= Redistricting in Ohio =

Process of drawing electoral district boundaries in state of Ohio, US

Redistricting in Ohio is the process by which boundaries are redrawn for federal congressional and state legislative districts. It has historically been highly controversial. Critics have accused legislators of attempting to protect themselves from competition by gerrymandering districts.

== History ==

=== 20th century ===
In 1967, the General Assembly sent an amendment to voters which expanded the three-member Ohio Apportionment Board to include members selected by the majority and minority parties in both houses of the legislature. Voters approved the amendment in the November election.

In 1981, Issue 2, a citizen-initiated amendment which would have created a state redistricting commission was defeated, with 58% voting against.

=== 21st century ===
Similar citizen-initiated amendments to create citizen redistricting commissions were defeated in 2005 and 2012. The 2005 amendment was opposed by the Ohio Republican Party and was not endorsed by the Ohio Democratic Party, while the 2012 amendment received opposition from the Republicans and endorsement by the Democrats. The 2012 amendment was organized by a coalition including the League of Women Voters of Ohio and Common Cause Ohio, while it received opposition from the Ohio Farm Bureau Association and Ohio Chamber of Commerce. Newspapers including the Akron Beacon Journal and The Plain Dealer editorialized in opposition to the 2012 measure.

In 2015, Issue 1, which replaced the Ohio Apportionment Board with the Ohio Redistricting Commission for proposing legislative districts, was initiated by the legislature and passed with 71% voting in favor. The Redistricting Commission consists of the governor, lieutenant governor, auditor and two members each appointed by legislative leaders in both chambers. In 2018, another legislatively-initiated amendment, which extended the Redistricting Commission's powers to redraw congressional districts and mandated supermajority, bipartisan legislative support for redistricting plans, was passed with over 74% of the vote.

====Since 2020====
Ohio lost the 16th district following the 2020 United States census. After the 2020 United States redistricting cycle commenced, the Ohio Redistricting Commission passed maps for the 2022–2032 decade. However, Democrats objected to the maps, and took the maps to court. The Supreme Court of Ohio overturned the initially passed state legislative maps, arguing that they unfairly favored Republicans against the guidance of Ohio's 2015 redistricting amendment that seeks to limit partisan gerrymandering. The legislature responded by passing new plans which made few modifications to the initially passed plan. The court eventually rejected the legislature's maps seven times, with Republican legislators threatening to impeach Chief Justice Maureen O'Connor, who was the deciding vote on the maps.

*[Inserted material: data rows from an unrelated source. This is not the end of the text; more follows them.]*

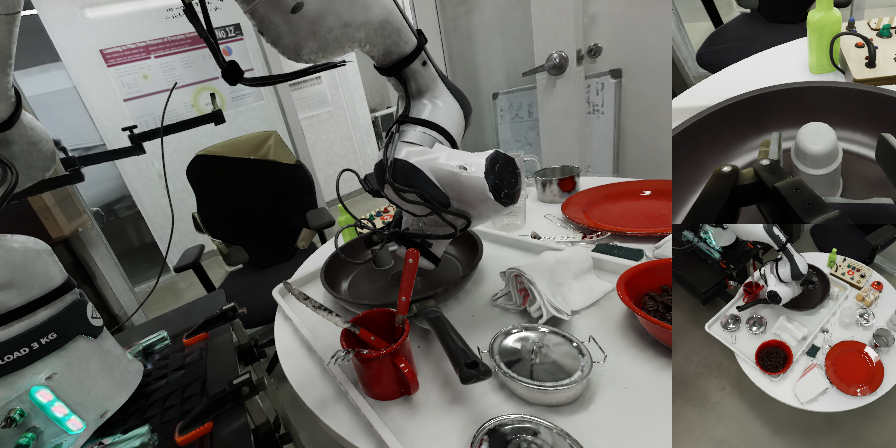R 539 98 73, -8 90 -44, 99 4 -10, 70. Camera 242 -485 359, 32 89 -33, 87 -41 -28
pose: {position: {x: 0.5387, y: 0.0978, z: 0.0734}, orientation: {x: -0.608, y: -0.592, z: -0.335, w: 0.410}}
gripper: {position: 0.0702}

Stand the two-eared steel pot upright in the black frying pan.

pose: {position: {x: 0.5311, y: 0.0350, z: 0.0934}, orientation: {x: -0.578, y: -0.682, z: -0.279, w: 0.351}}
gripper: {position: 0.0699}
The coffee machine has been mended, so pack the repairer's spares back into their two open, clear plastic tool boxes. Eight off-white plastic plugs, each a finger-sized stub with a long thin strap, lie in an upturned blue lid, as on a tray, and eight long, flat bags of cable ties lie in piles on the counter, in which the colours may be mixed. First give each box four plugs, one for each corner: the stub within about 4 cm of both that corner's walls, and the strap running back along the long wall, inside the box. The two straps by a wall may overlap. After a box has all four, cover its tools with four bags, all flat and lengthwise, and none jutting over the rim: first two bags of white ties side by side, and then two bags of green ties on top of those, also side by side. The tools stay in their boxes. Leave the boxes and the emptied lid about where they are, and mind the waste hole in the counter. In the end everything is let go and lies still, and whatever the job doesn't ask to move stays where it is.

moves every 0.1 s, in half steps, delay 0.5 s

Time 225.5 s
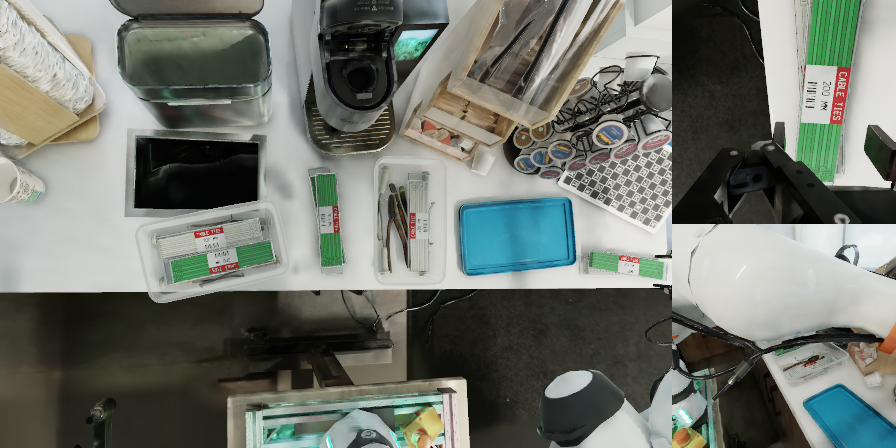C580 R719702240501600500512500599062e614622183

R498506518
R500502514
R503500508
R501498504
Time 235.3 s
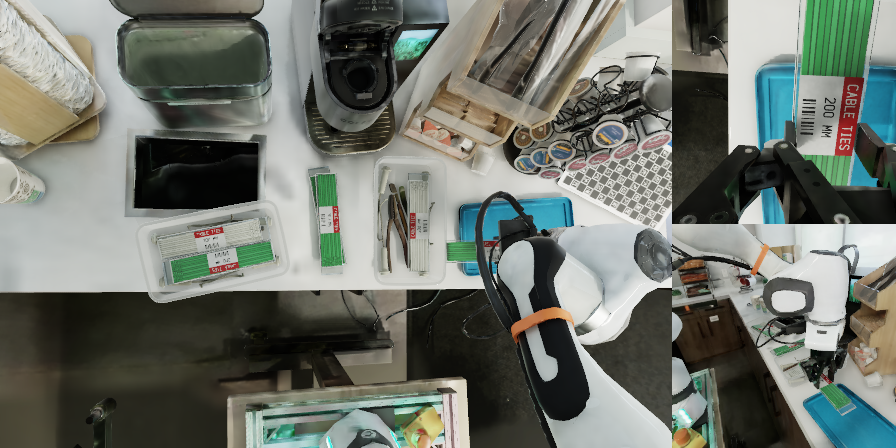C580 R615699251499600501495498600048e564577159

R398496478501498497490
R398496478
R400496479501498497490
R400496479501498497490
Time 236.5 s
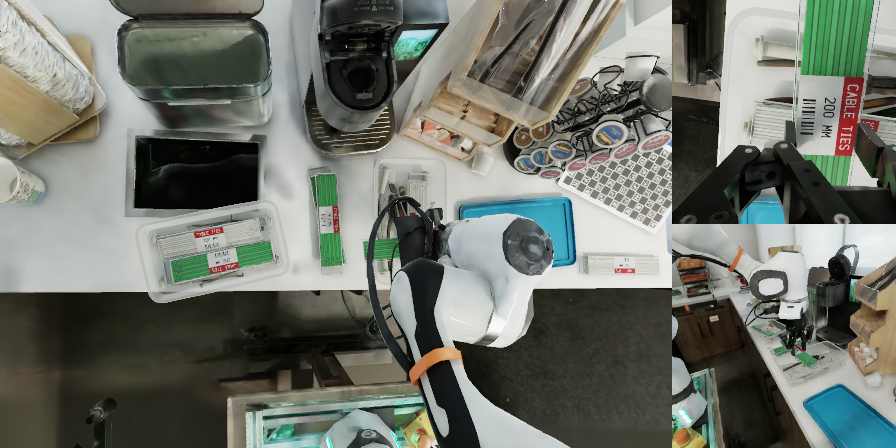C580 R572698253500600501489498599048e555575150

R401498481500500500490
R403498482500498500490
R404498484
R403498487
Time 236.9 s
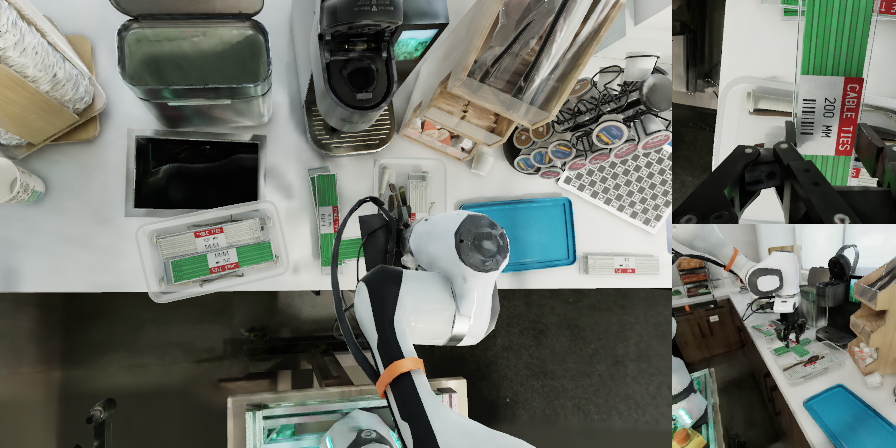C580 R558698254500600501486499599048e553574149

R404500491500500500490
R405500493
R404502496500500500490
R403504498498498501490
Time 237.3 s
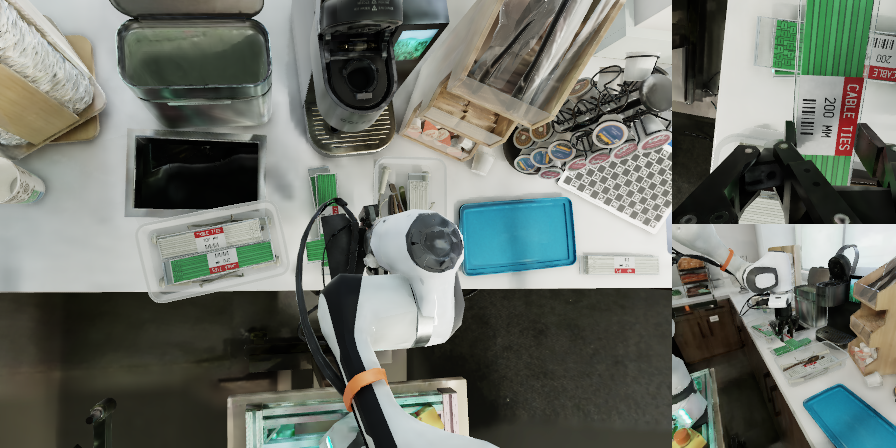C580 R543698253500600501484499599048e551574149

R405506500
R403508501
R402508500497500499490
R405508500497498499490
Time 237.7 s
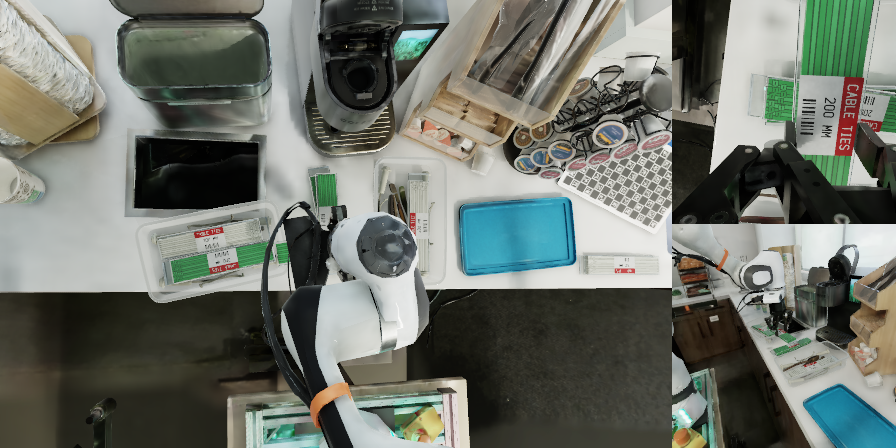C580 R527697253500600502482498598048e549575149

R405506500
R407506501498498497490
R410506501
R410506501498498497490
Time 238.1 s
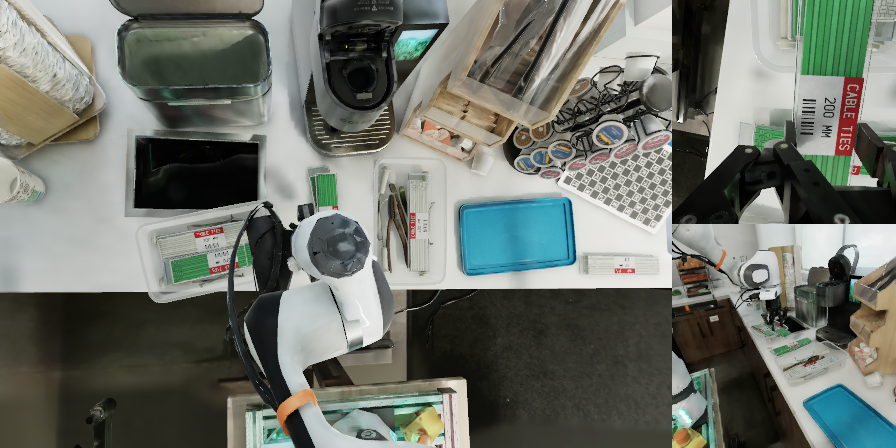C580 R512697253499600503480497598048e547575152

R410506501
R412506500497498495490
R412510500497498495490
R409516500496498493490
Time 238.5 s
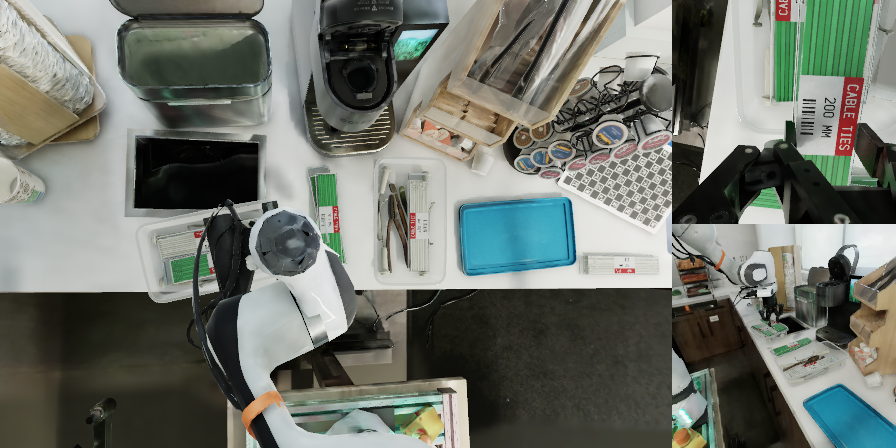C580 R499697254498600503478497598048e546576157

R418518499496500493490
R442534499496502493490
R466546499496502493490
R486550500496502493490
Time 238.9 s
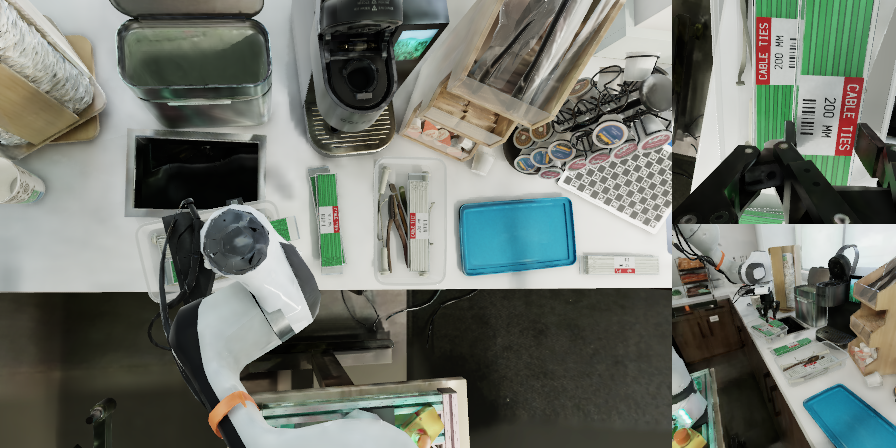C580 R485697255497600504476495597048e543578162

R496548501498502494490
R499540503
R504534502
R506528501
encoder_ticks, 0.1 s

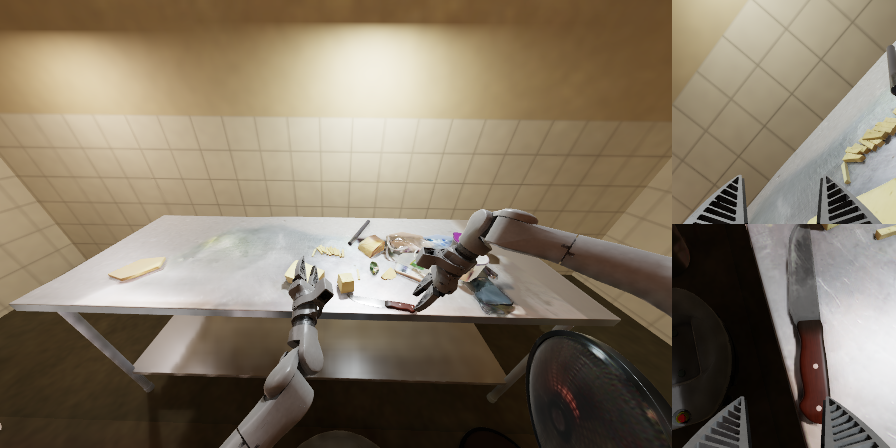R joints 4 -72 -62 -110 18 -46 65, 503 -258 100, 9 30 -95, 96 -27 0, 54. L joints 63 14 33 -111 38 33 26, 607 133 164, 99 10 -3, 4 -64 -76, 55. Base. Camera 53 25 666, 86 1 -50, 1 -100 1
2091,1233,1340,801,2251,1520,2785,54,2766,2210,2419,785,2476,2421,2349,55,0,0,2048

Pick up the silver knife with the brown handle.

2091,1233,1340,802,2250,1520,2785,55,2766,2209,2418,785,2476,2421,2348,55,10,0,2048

Following the age-limit retirement of O'Connor, a new Republican-majority Supreme Court ruled in favor of the legislature's maps. O'Connor joined the campaign of Citizens Not Politicians Ohio, which sought to place an amendment on the 2024 ballot to replace the Ohio Redistricting Commission with an independent citizens' redistricting commission. On July 23, the Ohio Secretary of State’s Office certified enough signatures for the Citizens Not Politicians ballot initiative to appear in the November election. The text of the initiative was sent to the Ohio Ballot Board, its language was disputed by state Attorney General and slightly revised, and it was slated to appear on ballots as Ohio Issue 1, which was eventually defeated.

== Current process ==

As of 2023, Ohio employs a hybrid commission as a back-up redistricting authority in the case of the state legislature failing to achieve a certain qualified majority for approval of a map. The commission is composed of elected political officials as well as appointments made by the leaders of the state legislative chambers (namely: the speaker of the house, the leader of the largest party in the house to which the speaker of the house does not belong, the president of the senate, and the leader of the largest party in the senate to which the speaker of the senate does not belong), although those appointments also were politicians in the 2020 cycle. If the redistricting commission fails to achieve a certain qualified majority for approval of a congressional redistricting plan when it has been charged to do so, the authority to pass such a plan transfers back to the state legislature, which may then pass a plan either for the full decade via a certain qualified majority, or for only four years via normal legislative procedure otherwise.